From May 2016 till May 2018 all breast cancer patients with operable disease submitted to surgery after neoadjuvant treatment would be divided in four groups considering initially clinical axillary stage, axillary procedure that was done, axillary response to preoperative systemic treatment and pathological axillary stage. In first postoperative year all patients will be monitored for appearance of locoregional and distant recurrence.

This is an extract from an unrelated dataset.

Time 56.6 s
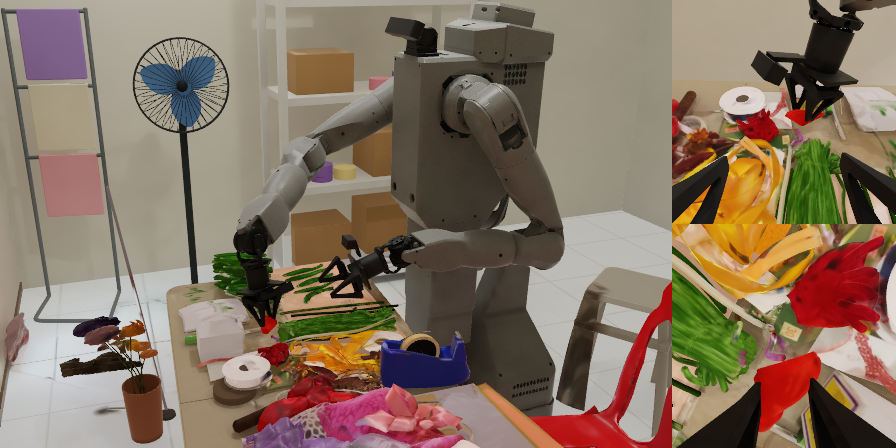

From May 2017 SLNB after neoadjuvant treatment was introduced in clinical practice for breast cancer patients presenting initially with involved axilla but shifted to clinically negative followed neoadjuvant treatment. This retrospective analysis is designed for period of one year before and one year later to compare the clinical outcomes for this patients in the setting where ALND was performed to the setting where SLNB was performed. The main hypothesis was to establish that SLNB after neoadjuvant treatment, in initially node positive breast cancer patients that achieve complete clinical remission following neoadjuvant treatment, is reliable alternative to ALND in maintenance of locoregional control of disease. For the purpose of this trial four groups were created and the results would be compared among them. In first postoperative year patients were monitored for the appearance of locoregional and distant recurrence. Data were collected individually for each patient and recorded in register. All data are available to all members of investigation team, members of Ethic Committee and statistician. Data collected in this trial would be used for publication.
Study Type
OBSERVATIONAL
Enrollment
65
Regional recurrence
All patients would be monitored in postoperative period of minimally one year for the appearance of locoregional recurrence. Results will be compared among all node negative patients (group 1 and 2) submitted to SLNB vs. ALND, and among group 2 patients only (ALND vs. SLNB).
Time frame: 3 years
Distant recurrence (progression)
All patients would be monitored in postoperative period of minimally one year for appearance of distant recurrence (disease progression). Results will be compared among patients from groups 2 and 4 and among group 2 patients only (ALND vs SLNB).